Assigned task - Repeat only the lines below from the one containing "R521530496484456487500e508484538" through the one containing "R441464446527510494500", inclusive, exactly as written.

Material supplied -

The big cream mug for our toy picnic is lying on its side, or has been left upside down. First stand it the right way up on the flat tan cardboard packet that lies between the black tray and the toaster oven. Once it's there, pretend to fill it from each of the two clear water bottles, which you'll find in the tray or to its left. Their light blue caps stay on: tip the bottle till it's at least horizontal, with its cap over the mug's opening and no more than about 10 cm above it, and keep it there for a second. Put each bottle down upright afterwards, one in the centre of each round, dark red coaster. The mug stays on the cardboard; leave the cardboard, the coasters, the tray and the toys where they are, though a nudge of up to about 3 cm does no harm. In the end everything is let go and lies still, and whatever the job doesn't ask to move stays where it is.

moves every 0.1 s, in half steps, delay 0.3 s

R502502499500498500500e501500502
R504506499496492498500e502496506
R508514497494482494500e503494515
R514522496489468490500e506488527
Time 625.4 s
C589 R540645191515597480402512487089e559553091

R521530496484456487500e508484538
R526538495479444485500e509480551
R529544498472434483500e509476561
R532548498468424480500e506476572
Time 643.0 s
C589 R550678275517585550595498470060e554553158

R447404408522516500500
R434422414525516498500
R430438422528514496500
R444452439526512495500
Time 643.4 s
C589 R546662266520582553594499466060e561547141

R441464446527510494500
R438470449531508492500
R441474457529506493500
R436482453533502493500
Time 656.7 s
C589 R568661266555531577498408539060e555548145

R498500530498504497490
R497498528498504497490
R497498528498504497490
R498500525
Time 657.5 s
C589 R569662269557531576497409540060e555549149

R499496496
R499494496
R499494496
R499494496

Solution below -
R521530496484456487500e508484538
R526538495479444485500e509480551
R529544498472434483500e509476561
R532548498468424480500e506476572
Time 643.0 s
C589 R550678275517585550595498470060e554553158

R447404408522516500500
R434422414525516498500
R430438422528514496500
R444452439526512495500
Time 643.4 s
C589 R546662266520582553594499466060e561547141

R441464446527510494500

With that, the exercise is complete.